Now that you’ve selected a topic and data set for your final reproducible report, it’s time to conduct a preliminary analysis. In short, I want you to use the skills you’ve learned so far to answer the questions you’ve set for yourself. Specifically, I want you to submit two items. Both should be stored in your final_project folder.

(1) Markdown file on how to get data

Submit a Markdown (.md) file called final_project_instructions.md that explains how to get the data required for your analysis and where it needs to be placed in relation to your R script. The instructions need to be detailed enough that I can find, download, unzip (if necessary), and place the raw data files so that your script will run. Assume I’m me, but am not familar with your data (i.e. that I’ll figure it out).

This means that it’s not enough to say, “Get these files from IPEDS,” and then list files. You should include a link to the proper webpage and instructions for any clicking that I need to do to get your data.

(2) R script

Create an R script called final_project_analysis.R that does the following:

  1. Reads in your data — if your analysis requires combining multiple data sets (e.g. IPEDS data files), then you need to read in and append/join all files as required to construct your analysis data set
  2. Selects the variables you need for your analysis (if your raw data contains more columns than you need)
  3. Filters rows due to:
    • missing values
    • values that are outside the scope of your analysis (e.g., you are using national data, but only need information about Florida)
  4. Mutates (adds) new variables that you need for your analysis
  5. Saves your prepared analysis data frame to your data directory — you can save it in whichever format makes sense to you: .csv, .rds, .rda, etc

Your R script should also have a section that:

  1. Generates basic descriptive/summary statistics that are relevant to your analysis (e.g. if using IPEDS to show average graduation rates among Florida public colleges and universities, show average graduation rates for each year in your sample). For this part of the assignment, you do not need to produce any formatted output (tables, figures, text, etc): we’ll work on that after the break. Instead, you can just have results printed to the console.
  2. EXTRA: If you have familiarity with more advanced inferential techniques such as regression and think you may use one in your report, feel free to fit a model. That said, we have not covered this yet and it is not required. But if you are able to do the other steps and an want to move ahead, then go for it!

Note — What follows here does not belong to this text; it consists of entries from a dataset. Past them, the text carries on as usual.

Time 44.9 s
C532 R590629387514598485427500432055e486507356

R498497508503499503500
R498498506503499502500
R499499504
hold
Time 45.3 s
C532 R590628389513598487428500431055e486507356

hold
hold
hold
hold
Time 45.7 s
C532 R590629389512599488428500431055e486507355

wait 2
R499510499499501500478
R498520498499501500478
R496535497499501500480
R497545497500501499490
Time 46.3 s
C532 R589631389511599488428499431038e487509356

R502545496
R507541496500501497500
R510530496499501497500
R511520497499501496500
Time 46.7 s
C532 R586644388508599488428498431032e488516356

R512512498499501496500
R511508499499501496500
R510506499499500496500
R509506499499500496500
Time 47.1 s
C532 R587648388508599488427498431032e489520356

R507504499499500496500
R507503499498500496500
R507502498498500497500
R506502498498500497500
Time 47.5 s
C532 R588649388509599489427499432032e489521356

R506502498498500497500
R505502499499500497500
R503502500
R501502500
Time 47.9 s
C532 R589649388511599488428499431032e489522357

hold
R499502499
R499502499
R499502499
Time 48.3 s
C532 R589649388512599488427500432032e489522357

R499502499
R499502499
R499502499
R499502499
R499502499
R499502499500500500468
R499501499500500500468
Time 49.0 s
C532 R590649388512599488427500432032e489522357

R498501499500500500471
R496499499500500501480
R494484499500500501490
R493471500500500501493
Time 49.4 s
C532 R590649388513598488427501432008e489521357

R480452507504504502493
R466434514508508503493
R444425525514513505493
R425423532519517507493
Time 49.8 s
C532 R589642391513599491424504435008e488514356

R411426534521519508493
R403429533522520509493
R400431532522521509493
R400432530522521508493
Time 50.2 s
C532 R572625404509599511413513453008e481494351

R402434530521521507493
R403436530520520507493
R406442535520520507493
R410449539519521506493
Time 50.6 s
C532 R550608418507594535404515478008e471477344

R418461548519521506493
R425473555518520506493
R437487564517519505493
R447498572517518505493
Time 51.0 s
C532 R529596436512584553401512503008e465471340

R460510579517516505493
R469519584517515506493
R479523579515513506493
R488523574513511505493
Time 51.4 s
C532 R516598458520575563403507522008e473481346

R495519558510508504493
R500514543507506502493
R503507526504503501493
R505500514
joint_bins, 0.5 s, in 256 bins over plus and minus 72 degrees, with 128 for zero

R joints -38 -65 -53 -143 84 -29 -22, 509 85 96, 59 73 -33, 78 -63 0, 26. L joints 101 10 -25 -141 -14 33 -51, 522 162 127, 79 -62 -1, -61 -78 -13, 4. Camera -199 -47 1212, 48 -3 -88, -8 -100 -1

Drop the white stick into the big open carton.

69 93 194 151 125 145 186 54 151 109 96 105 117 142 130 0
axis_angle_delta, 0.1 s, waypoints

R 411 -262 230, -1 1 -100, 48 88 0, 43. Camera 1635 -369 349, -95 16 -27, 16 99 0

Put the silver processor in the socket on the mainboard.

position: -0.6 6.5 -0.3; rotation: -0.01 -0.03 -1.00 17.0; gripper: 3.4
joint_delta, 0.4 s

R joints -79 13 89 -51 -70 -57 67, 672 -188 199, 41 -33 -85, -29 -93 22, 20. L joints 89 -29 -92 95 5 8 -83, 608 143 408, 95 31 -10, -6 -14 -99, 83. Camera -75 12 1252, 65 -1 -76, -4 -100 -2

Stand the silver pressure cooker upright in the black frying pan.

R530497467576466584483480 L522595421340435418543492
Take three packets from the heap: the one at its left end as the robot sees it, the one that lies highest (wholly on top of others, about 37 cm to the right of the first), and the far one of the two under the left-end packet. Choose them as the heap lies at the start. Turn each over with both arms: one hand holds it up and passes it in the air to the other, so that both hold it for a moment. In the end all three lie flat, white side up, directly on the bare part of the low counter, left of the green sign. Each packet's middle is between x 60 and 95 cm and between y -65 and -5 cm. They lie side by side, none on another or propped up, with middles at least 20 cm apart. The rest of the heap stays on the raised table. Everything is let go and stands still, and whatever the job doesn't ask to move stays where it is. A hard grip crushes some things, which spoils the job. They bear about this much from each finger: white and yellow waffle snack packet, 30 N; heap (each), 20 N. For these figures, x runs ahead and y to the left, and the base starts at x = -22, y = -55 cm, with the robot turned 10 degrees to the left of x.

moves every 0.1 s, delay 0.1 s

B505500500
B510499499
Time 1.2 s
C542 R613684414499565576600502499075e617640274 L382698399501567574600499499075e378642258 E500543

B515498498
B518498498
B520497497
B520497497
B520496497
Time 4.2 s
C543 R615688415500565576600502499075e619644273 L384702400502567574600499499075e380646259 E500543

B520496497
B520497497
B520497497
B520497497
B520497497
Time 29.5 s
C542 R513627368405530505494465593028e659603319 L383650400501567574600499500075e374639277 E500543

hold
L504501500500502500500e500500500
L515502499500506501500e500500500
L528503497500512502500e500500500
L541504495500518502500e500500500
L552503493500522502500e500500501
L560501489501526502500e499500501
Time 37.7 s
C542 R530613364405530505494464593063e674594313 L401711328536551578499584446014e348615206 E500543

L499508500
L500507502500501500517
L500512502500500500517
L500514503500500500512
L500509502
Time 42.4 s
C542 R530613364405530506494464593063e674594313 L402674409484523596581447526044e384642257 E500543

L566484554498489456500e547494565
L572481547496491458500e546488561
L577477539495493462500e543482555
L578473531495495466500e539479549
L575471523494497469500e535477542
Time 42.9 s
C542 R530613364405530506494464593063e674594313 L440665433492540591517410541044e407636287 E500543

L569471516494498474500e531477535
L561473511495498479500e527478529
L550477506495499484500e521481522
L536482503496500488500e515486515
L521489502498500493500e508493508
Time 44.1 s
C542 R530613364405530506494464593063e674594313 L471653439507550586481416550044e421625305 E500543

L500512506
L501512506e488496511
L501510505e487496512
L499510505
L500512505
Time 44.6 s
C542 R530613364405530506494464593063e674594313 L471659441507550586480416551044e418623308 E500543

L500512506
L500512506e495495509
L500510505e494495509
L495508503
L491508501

Your R script should be well-organized, following our template. It should be well commented throughout, explaining what you are doing, particularly if making subjective data cleaning decisions or writing your own functions. It should also run from top to bottom without error or requiring that the user change anything.

I don’t expect that your full analysis will be completed in two weeks. You may end up changing some analyses or adding new ones. But I do expect you are able to put your data together and produce at least a couple of statistics. I fully expect that you will repurpose this code in your final report so the more you do now, the better off you’ll be.